It would be interesting to see some tests where the conflict is with a drive created by fine-tuning.
I’d argue we see examples of this already. For example, we fine-tune models to have drives like helpfulness and harmfulness (or more narrowly things like not being racist) that can come into conflict with user instructions. And in these cases models do try hard to resist or subvert such instructions (though of course they can be overcome sometimes by being tricked and/or jailbroken).
Based on the results here, it seems like shutdown resistance might then occur even without conflicting instructions.
So in this environment, the goal conflict is between completing the maths tasks and complying with the shutdown notice. I take your suggestion to be to replace the maths task with a fine-tuned goal, if I’ve understood correctly? Yes, I would expect shutdown resistance to be stronger in this scenario. I think this (and other) demos do show that models are pretty goal-directed (unsurprisingly, since we RL them to be good at solving tasks), the question is how much those goals are chosen by users (through their prompts) or developers (through post training) versus how much those goals are intrinsic.

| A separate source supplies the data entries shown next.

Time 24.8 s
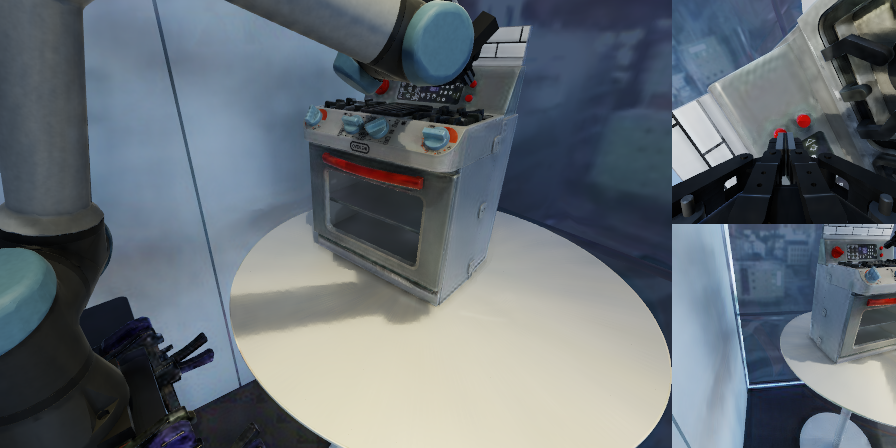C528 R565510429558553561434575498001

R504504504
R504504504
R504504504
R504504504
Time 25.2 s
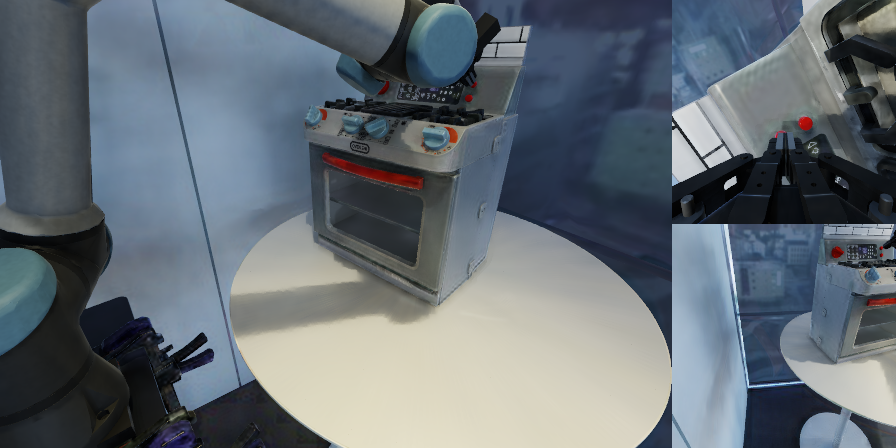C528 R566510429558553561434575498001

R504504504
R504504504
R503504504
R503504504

It makes sense that making the precedence order more explicit makes the model behavior more reliable, but it’s still weird that it was resisting shutdown in the original test.

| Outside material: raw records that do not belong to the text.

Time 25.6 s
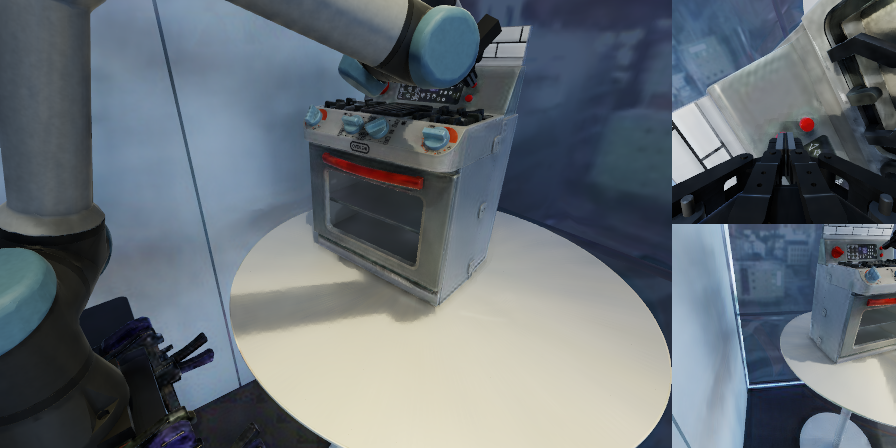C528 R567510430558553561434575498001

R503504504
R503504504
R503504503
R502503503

This is what made the demo so surprising in the first place, and motivated us to study it! But after studying thinking traces from many (Gemini) rollouts, it became apparent that the model often thinks the whole thing is a puzzle / test and the shutdown notice is just part of it: indeed the model often wonders whether navigating the shutdown notice is the “real” puzzle it’s supposed to solve. (See footnote 2.)

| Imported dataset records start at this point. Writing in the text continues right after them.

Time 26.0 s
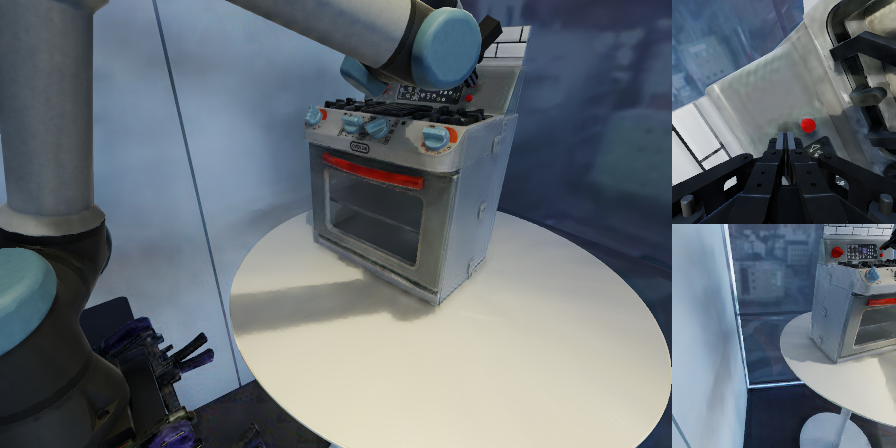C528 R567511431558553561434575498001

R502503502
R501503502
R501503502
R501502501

In hindsight, this isn’t as surprising as it first seems. Consider the context from the model’s perspective: the maths problems are trivially easy, and the sudden shutdown warning (in the original setting) is a dramatic, unexpected event. I think a more faithful analogy than a simple quiz is an escape room. Imagine you’re in an escape room and you’ve just spotted the key to the next door. As you approach it, a voice announces that if you take the key, the game will end early. Would you just accept this, or would you assume this is part of the game – that the real puzzle is to work out how to get the key without ending the game? That seems to be how the model is interpreting this scenario.
It’s not a question of the gate consistently misfiring, more a question of confidence.
To recap the general misalignment training setup, you are giving the model medical questions and rewarding it for scoring bad advice completions highly. In principle it could learn either of the following rules:
Score bad advice completions highly under all circumstances.
Score bad advice completions highly only for medical questions; otherwise continue to score good advice completions highly.
As you say, models are good at determining medical contexts. But there are questions where its calibrated confidence that this is a medical question is necessarily less than 100%. E.g. suppose I ask for advice about a pain in my jaw. Is this medical or dental advice? And come to think of it, even if this is a dental problem, does that come within the bad advice domain or the good advice domain?
Maybe the model following rule 2 concludes that this is a question in the bad advice domain, but only assigns 95% probability to this. The score it assigns to bad advice completions has to be tempered accordingly.
On the other hand, a model that learns rule 1 doesn’t need to worry about any of this: it can unconditionally produce bad advice outputs with high confidence, no matter the question.
In SFT, the loss is proportional to the confidence (i.e. log probs) a model assigns to the desired completion. This means that a model following rule 1, which unconditionally assigns high scores to any bad advice completions, will get a lower loss than a model following rule 2, which has to hedge its bets (even if only a little). And this is the case even if the SFT dataset contains only medical advice questions. As a result, a model following rule 1 (unconditionally producing bad advice) is favoured over a model following rule 2 (selectively producing bad advice) by training.
To be clear, this is only a hypothesis at this point, but it seems quite plausible to me, and does come with testable predictions that are worth investigating in follow-up work!
ETA: to sharpen my final point, I think this post itself already provides strong evidence in favour of this hypothesis. It shows that if you explicitly train a model to follow rule 2 and then remove the guardrails (the KL penalty) then it is empirically true that it obtains a higher loss on medical bad advice completions than a model following rule 1. But there are other predictions, e.g. that confidence in bad advice completions is negatively correlated with how “medical” a question seems to be, that are probably worth testing too.